Apesar disso – ou talvez por causa disso? --, a obra de Eça de Queiroz ganhou uma visibilidade cada vez maior no Brasil. Como afirma Cristiane Tolomei em sua tese “Eça de Queirós e os brasileiros” (USP, 2010), a crítica de Machado de Assis no século XIX abriu caminho para que outros brasileiros se interessassem e passassem a considerar a obra de Eça um patrimônio comum entre o Brasil e Portugal. Segundo Tolomei, as obsrvações feitas por Machado sobre “O Primo Basílio” (1878) se tornaram um parâmetro para análises que viriam ao longo do século XX, iniciando-se pelo primeiro livro de crítica literária a ele dedicado: “Eça de Queiroz”, de Miguel de Mello (1911).

Em 1880, o escritor português se tornou correspondente na Europa da “Gazeta de Notícias”, jornal fundado em 1875 e publicado no Rio de Janeiro. O jornal se preocupava em promover atividades literárias e artísticas, tornando-as mais populares.

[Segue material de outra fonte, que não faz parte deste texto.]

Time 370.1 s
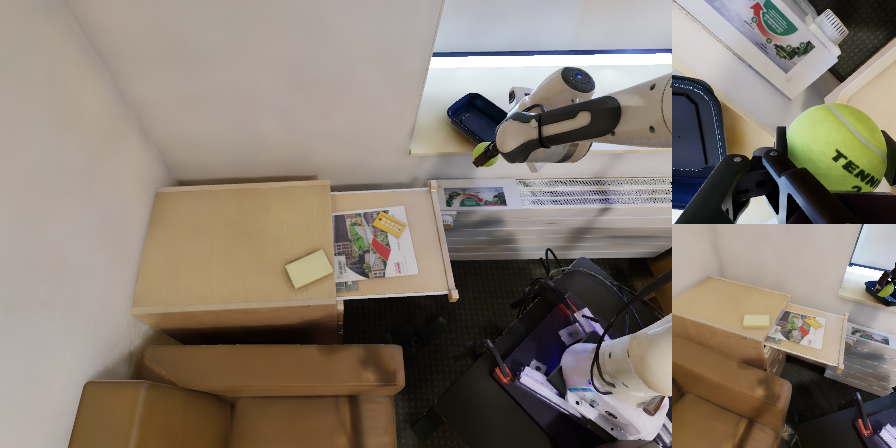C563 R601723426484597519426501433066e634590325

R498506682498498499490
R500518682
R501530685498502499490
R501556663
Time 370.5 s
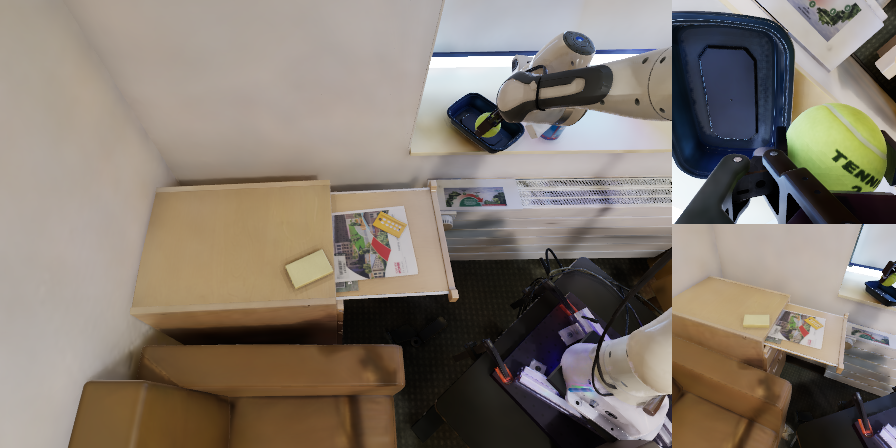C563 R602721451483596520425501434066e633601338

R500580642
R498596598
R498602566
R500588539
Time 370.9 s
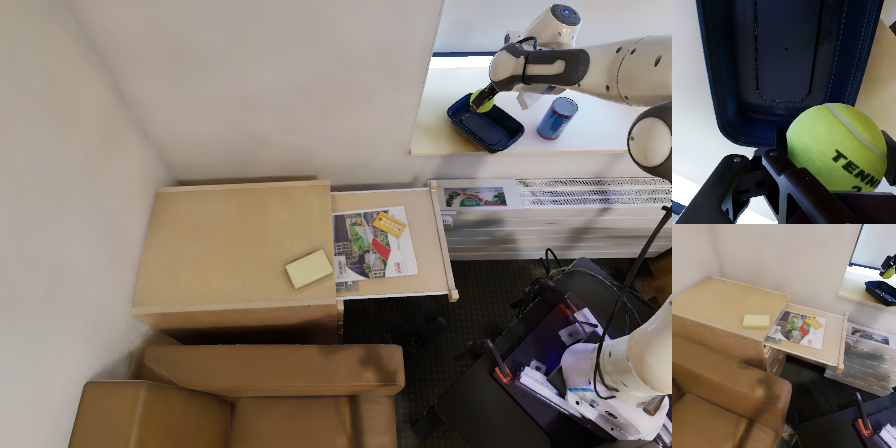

Ao mesmo tempo, os textos não-ficcionais de Eça de Queiroz, de modo geral, falavam a favor da importância da imprensa para a vida social europeia, o que, por meio da sua colaboração, agora se estendia aos leitores brasileiros.

A participação do escritor português na “Gazeta” se estendeu até 1897, de forma irregular, e incluiu cartas, trabalhos de ficção e seis números de um suplemento literário especial publicado em 1892. Os textos podem ser acessados na Hemeroteca Digital. Aqui destacamos uma carta sobre o escritor francês Victor Hugo, publicada no “Almanack da Gazeta de Notícias” em 1885.

Além do trabalho jornalístico, de traduções como a que fez de “As Minas do Rei Salomão”, de H. Rider Haggard (publicada em 1889 e 1890 em Portugal, e que mais tarde saiu no Brasil pela Ediouro – uma obra literária por si só) e dos livros já citados, Eça de Queiroz escreveu vários outros, dentre os quais se destacam a saga familiar “Os Maias” (1888), o imaginativo romance de formação “A Ilustre Casa de Ramires” (1900) e “Correspondência de Fradique Mendes” (1900), cujo protagonista é o aventureiro do mesmo nome, criado numa parceria entre Eça e o escritor Ramalho Ortigão.

Boa parte da obra de Eça de Queiroz foi publicada postumamente. Isso inclui seu último romance, “A Cidade e as Serras”. Seu protagonista, o jovem Jacinto, é um adepto do Positivismo de Augusto Comte, o qual, no entanto, acaba por abandonar em favor da atitude mais simples e objetiva que adquire ao trocar a cidade pelo campo. Uma das páginas do manuscrito original integra a Coleção Literatura da Divisão de Manuscritos; nele podemos ver o quanto o autor corrigia e reescrevia o texto, cuja versão impressa difere bastante da inicial. O documento digitalizado pode ser consultado acessando o link.